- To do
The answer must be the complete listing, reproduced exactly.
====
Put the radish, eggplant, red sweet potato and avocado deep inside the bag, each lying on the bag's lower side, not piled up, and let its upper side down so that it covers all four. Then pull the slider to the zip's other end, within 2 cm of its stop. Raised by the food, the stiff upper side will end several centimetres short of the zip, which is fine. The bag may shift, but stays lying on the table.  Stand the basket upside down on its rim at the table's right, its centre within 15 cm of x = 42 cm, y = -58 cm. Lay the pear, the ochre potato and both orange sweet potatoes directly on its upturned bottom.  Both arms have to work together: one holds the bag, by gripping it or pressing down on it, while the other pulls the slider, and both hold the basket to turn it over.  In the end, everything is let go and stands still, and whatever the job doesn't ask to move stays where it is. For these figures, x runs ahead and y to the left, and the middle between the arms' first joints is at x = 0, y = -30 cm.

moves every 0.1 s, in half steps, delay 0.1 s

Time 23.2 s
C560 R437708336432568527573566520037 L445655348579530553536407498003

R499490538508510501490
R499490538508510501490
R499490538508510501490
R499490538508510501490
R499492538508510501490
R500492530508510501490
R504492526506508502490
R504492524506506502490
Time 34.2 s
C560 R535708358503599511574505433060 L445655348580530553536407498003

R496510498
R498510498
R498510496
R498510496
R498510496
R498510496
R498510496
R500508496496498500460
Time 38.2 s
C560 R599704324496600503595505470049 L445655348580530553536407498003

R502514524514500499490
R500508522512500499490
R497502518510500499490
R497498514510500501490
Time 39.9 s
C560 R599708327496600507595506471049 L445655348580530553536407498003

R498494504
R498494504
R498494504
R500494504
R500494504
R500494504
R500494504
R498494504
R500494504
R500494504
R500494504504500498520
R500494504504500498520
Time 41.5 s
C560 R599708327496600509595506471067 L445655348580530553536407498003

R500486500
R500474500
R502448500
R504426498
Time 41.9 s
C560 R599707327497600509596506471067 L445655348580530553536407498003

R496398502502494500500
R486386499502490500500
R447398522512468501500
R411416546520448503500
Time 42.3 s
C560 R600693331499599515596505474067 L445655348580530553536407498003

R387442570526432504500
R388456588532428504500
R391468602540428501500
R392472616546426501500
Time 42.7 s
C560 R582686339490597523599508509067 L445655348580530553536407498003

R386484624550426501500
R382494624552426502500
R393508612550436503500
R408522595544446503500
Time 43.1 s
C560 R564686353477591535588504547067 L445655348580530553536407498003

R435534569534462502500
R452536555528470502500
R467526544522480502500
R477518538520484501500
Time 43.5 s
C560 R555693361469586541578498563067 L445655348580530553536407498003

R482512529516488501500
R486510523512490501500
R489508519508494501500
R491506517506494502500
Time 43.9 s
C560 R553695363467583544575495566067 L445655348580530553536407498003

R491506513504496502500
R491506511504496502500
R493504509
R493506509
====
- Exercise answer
Put the radish, eggplant, red sweet potato and avocado deep inside the bag, each lying on the bag's lower side, not piled up, and let its upper side down so that it covers all four. Then pull the slider to the zip's other end, within 2 cm of its stop. Raised by the food, the stiff upper side will end several centimetres short of the zip, which is fine. The bag may shift, but stays lying on the table.  Stand the basket upside down on its rim at the table's right, its centre within 15 cm of x = 42 cm, y = -58 cm. Lay the pear, the ochre potato and both orange sweet potatoes directly on its upturned bottom.  Both arms have to work together: one holds the bag, by gripping it or pressing down on it, while the other pulls the slider, and both hold the basket to turn it over.  In the end, everything is let go and stands still, and whatever the job doesn't ask to move stays where it is. For these figures, x runs ahead and y to the left, and the middle between the arms' first joints is at x = 0, y = -30 cm.

moves every 0.1 s, in half steps, delay 0.1 s

Time 23.2 s
C560 R437708336432568527573566520037 L445655348579530553536407498003

R499490538508510501490
R499490538508510501490
R499490538508510501490
R499490538508510501490
R499492538508510501490
R500492530508510501490
R504492526506508502490
R504492524506506502490
Time 34.2 s
C560 R535708358503599511574505433060 L445655348580530553536407498003

R496510498
R498510498
R498510496
R498510496
R498510496
R498510496
R498510496
R500508496496498500460
Time 38.2 s
C560 R599704324496600503595505470049 L445655348580530553536407498003

R502514524514500499490
R500508522512500499490
R497502518510500499490
R497498514510500501490
Time 39.9 s
C560 R599708327496600507595506471049 L445655348580530553536407498003

R498494504
R498494504
R498494504
R500494504
R500494504
R500494504
R500494504
R498494504
R500494504
R500494504
R500494504504500498520
R500494504504500498520
Time 41.5 s
C560 R599708327496600509595506471067 L445655348580530553536407498003

R500486500
R500474500
R502448500
R504426498
Time 41.9 s
C560 R599707327497600509596506471067 L445655348580530553536407498003

R496398502502494500500
R486386499502490500500
R447398522512468501500
R411416546520448503500
Time 42.3 s
C560 R600693331499599515596505474067 L445655348580530553536407498003

R387442570526432504500
R388456588532428504500
R391468602540428501500
R392472616546426501500
Time 42.7 s
C560 R582686339490597523599508509067 L445655348580530553536407498003

R386484624550426501500
R382494624552426502500
R393508612550436503500
R408522595544446503500
Time 43.1 s
C560 R564686353477591535588504547067 L445655348580530553536407498003

R435534569534462502500
R452536555528470502500
R467526544522480502500
R477518538520484501500
Time 43.5 s
C560 R555693361469586541578498563067 L445655348580530553536407498003

R482512529516488501500
R486510523512490501500
R489508519508494501500
R491506517506494502500
Time 43.9 s
C560 R553695363467583544575495566067 L445655348580530553536407498003

R491506513504496502500
R491506511504496502500
R493504509
R493506509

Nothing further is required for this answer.